Официальная реакция на эти стихи была в лучшем случае прохладной, однако Борис торжествовал оттого, что «слова «Доктор Живаго»[348] явились на современной странице – как чудовищное пятно!» Он писал своей кузине Ольге Фрейденберг: «Мне надо и хочется[349] кончить роман, а до его окончания я – человек фантастически, маниакально несвободный».
В начале года один из членов «небольшого круга близких людей» Пастернака, поэт и прозаик Варлам Шаламов, получил для прочтения экземпляр рукописи романа. Шаламов провел в ГУЛАГе семнадцать лет и впоследствии опубликовал рассказы о пользовавшихся самой дурной славой лагерях – Колымских, на дальнем северо-востоке Сибири. По прочтении романа он написал Пастернаку длинное письмо: «Я никогда не думал,[350] не мог себе даже в самых далеких и смелых мечтах последних пятнадцати лет представить, что я буду читать Ваш не напечатанный, не оконченный роман, да еще полученный в рукописи от Вас самих… Я давно уж не читал на русском языке что-либо русского, соответствующего литературе Толстого, Чехова и Достоевского. «Доктор Живаго» лежит, безусловно, в этом большом плане».
После замечаний и размышлений о начале книги, об описаниях Пастернаком веры и христианства Шаламов несколько страниц посвятил подробному обсуждению характера Лары:
«Так что же такое роман,[351] да еще доктор Живаго, которого долго-долго, до половины романа, нет.

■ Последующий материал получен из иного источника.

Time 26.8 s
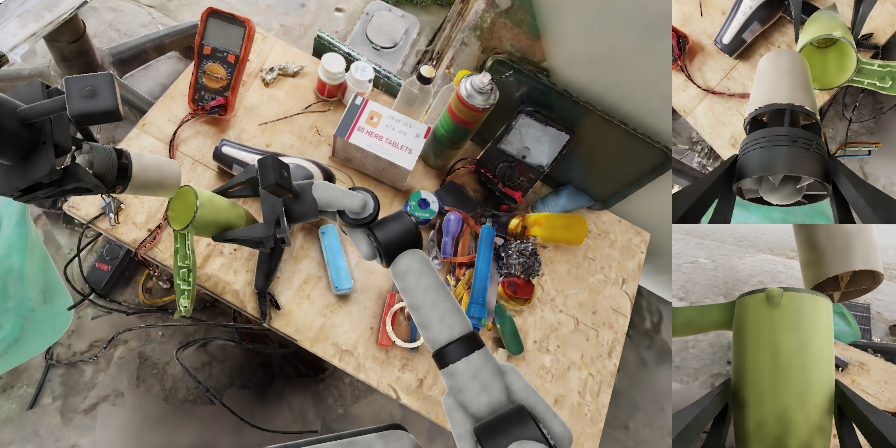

Нет еще и тогда, когда во весь рост и во весь роман встала подлинная героиня первой половины картин во всем своем пастернаковском обаянии, выросшая девочка из «Детства Люверс» чистая, как хрусталь, сверкающая, как камни ее свадебного ожерелья, – Лара Гишар. Очень Вам удался портрет ее, портрет чистоты, которую никакая грязь никаких Комаровских не очернит и не запачкает.